Spanish military personnel (1890–1967)

Juan Perea Capulino (1890–1967) was a prominent Spanish soldier, who participated in the Spanish Civil War on the Republican side. Originally a private, he became a General and commanded the Eastern Army in the final phase of the war, an action for which he is most remembered.

== Biography ==

Born in Santa Cruz de Tenerife, he joined the army at 16 as a private. At the age of 27 he became a lieutenant. He fought during the Rif War in Morocco, where he spent 15 years. Seriously injured, he requested to be transferred to the continent. He participated in the failed 1926 Sanjuanada plot to overthrow the dictator Miguel Primo de Rivera and was sentenced to six years in prison in Montjuïc Castle. Released in 1932, he retired from the army with the rank of captain.

After the Spanish coup of July 1936, he returned to service to defend the Second Spanish Republic. His first action took place in the Sierra de Guadarrama. In September, he fought at Lozoya where the losses on both sides were very high. He was promoted to Commander on 6 August 1936.

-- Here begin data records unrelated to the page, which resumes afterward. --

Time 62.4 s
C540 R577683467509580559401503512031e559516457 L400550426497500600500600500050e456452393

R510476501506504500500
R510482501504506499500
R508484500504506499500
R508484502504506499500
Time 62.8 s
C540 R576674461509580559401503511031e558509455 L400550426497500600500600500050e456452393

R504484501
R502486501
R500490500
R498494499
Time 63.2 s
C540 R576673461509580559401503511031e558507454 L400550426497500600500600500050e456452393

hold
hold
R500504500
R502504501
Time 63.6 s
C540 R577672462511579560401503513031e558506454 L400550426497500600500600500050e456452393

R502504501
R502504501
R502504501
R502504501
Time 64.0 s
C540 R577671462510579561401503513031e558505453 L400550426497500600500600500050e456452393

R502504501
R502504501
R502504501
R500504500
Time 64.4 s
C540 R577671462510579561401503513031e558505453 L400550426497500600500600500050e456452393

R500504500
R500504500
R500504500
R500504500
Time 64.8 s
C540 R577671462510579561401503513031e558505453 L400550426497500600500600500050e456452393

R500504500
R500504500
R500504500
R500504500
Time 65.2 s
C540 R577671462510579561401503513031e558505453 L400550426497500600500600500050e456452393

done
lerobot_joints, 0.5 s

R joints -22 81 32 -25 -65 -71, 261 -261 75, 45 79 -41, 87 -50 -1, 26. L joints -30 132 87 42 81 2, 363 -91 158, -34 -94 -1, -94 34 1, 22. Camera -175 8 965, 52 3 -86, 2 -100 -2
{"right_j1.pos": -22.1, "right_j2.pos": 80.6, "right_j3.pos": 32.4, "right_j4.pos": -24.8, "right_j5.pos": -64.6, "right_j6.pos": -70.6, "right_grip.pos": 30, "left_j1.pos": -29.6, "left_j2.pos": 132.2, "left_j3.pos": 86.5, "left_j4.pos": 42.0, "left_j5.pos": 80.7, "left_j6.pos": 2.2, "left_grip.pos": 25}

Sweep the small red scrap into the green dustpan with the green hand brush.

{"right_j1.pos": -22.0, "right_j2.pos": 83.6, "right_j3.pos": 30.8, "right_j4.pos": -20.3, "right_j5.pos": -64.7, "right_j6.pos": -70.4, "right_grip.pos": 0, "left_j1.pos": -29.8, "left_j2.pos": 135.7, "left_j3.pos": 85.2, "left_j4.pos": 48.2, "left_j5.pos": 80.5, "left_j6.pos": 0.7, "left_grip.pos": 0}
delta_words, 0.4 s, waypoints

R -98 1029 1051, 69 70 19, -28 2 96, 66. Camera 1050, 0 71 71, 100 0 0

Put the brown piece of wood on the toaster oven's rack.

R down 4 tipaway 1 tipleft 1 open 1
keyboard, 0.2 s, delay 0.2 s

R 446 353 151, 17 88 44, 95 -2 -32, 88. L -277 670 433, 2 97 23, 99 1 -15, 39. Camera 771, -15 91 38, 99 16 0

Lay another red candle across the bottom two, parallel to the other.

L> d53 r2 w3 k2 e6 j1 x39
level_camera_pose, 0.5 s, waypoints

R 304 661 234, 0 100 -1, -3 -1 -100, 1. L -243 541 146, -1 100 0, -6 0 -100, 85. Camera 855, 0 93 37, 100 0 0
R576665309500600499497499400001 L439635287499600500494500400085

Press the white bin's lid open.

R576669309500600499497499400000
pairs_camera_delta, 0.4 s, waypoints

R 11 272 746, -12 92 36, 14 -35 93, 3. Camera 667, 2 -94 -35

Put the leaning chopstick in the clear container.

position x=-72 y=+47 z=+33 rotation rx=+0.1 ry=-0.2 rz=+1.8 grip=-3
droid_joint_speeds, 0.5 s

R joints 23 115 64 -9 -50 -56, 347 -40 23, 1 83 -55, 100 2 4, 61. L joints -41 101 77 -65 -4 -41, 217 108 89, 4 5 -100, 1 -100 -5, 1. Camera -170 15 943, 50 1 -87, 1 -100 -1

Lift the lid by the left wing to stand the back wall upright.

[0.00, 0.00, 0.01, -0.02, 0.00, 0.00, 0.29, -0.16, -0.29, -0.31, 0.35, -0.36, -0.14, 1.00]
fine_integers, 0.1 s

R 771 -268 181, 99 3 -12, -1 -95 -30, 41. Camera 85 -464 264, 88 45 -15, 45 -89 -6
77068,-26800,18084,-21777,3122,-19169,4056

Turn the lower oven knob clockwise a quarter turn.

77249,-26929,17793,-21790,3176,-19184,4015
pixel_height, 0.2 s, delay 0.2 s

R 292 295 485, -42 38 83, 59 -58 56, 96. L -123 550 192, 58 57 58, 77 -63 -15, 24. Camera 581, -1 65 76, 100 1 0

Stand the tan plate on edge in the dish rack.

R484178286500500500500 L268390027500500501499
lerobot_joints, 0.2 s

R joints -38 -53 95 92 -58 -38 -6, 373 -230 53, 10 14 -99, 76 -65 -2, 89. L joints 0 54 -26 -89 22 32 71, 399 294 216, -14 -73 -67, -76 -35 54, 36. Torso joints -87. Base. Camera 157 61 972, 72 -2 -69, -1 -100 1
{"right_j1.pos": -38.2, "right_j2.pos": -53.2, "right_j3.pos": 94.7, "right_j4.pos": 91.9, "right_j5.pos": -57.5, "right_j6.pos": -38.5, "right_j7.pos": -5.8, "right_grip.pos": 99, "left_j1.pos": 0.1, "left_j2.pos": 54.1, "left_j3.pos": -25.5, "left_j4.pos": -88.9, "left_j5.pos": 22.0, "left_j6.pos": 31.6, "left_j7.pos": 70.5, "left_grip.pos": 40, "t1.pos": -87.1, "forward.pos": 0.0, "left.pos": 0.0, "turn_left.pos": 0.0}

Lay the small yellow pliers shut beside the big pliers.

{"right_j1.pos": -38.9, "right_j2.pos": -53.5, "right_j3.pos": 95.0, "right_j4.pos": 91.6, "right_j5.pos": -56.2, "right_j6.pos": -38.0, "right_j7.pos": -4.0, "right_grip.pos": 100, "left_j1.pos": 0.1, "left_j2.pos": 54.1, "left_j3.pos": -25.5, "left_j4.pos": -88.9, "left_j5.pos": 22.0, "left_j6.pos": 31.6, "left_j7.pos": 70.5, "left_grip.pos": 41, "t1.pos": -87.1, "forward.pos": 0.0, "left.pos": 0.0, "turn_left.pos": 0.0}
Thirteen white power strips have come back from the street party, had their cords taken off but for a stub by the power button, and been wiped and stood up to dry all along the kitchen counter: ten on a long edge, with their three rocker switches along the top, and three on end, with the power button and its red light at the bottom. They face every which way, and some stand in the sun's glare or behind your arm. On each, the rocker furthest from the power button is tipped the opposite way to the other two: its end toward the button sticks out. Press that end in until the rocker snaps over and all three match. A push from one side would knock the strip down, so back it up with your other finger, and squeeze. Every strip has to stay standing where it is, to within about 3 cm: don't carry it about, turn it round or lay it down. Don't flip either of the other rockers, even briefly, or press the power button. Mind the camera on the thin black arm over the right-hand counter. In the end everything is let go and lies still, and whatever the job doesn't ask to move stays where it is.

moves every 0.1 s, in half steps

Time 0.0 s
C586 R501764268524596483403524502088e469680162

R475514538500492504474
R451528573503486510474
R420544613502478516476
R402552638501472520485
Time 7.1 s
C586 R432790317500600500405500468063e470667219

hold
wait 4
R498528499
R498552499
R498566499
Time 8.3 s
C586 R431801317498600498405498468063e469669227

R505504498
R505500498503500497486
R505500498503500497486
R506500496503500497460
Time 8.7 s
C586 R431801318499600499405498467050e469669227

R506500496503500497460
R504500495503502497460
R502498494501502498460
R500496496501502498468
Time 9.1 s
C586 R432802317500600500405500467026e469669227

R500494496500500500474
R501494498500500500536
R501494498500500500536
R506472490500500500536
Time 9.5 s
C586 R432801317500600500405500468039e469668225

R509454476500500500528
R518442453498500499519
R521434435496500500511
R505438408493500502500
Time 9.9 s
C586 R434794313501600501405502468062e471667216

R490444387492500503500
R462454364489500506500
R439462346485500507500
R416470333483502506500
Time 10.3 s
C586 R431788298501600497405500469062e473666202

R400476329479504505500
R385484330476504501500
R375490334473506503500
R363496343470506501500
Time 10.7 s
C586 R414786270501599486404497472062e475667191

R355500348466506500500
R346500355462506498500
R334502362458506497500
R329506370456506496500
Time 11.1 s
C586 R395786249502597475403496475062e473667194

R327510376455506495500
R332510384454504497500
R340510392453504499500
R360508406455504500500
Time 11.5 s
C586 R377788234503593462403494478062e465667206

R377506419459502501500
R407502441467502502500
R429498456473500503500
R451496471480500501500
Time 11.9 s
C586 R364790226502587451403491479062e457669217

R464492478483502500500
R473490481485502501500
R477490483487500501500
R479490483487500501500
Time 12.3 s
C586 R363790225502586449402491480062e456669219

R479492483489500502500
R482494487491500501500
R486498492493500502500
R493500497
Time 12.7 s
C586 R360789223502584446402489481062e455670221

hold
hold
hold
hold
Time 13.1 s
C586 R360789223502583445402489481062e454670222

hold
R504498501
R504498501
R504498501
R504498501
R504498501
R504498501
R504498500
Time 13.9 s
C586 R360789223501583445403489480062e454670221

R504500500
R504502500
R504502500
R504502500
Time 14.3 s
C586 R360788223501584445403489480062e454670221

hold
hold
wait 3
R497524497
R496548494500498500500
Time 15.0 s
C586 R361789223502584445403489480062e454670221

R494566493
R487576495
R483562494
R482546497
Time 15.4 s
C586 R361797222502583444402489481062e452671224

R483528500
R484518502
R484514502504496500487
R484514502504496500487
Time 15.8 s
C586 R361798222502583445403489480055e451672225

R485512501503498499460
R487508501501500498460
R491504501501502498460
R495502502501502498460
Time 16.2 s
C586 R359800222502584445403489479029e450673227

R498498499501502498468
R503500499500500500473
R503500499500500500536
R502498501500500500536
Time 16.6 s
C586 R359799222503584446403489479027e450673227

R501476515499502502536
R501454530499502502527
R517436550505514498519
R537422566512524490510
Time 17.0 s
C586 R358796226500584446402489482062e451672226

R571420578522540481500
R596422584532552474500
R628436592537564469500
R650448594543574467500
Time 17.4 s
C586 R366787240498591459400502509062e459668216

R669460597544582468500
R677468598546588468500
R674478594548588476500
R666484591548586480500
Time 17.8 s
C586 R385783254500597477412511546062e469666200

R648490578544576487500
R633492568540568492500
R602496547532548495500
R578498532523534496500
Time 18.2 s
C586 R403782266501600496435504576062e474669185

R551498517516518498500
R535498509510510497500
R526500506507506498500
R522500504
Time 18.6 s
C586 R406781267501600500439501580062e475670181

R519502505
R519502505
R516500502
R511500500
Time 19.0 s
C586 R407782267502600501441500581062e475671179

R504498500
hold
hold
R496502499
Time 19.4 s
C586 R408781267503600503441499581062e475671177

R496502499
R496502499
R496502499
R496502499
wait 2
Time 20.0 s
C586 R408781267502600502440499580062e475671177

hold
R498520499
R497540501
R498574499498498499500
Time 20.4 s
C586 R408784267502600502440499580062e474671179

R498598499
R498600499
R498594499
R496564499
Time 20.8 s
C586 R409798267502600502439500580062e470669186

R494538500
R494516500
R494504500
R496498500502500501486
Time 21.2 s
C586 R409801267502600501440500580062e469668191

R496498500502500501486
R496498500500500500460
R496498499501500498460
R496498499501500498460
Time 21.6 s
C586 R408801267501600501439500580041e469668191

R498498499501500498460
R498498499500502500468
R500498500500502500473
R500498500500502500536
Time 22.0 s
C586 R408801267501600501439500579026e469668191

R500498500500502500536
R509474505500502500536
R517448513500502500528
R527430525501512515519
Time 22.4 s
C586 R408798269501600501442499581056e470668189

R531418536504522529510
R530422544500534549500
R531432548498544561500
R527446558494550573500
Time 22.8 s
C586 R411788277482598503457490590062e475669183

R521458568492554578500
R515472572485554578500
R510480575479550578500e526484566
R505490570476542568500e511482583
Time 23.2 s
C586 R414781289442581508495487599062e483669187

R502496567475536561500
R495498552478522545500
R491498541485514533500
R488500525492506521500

On 6 December 1936, he supported the troops of José María Galán in the Pozuelo de Alarcón sector. He did not participate in the Second Battle of the Corunna Road (13-19 December) because the XI International Brigade supported all attacks at Boadilla del Monte. On 31 December, he was appointed leader of the 5th Division, which defended the road to La Coruña, north of Madrid. The 5th Division took part in the Third Battle of the Corunna Road (2–16 January 1937), containing the enemy troops advancing towards Madrid, with heavy losses. In April 1936 he commanded the IV Corps until October 1937.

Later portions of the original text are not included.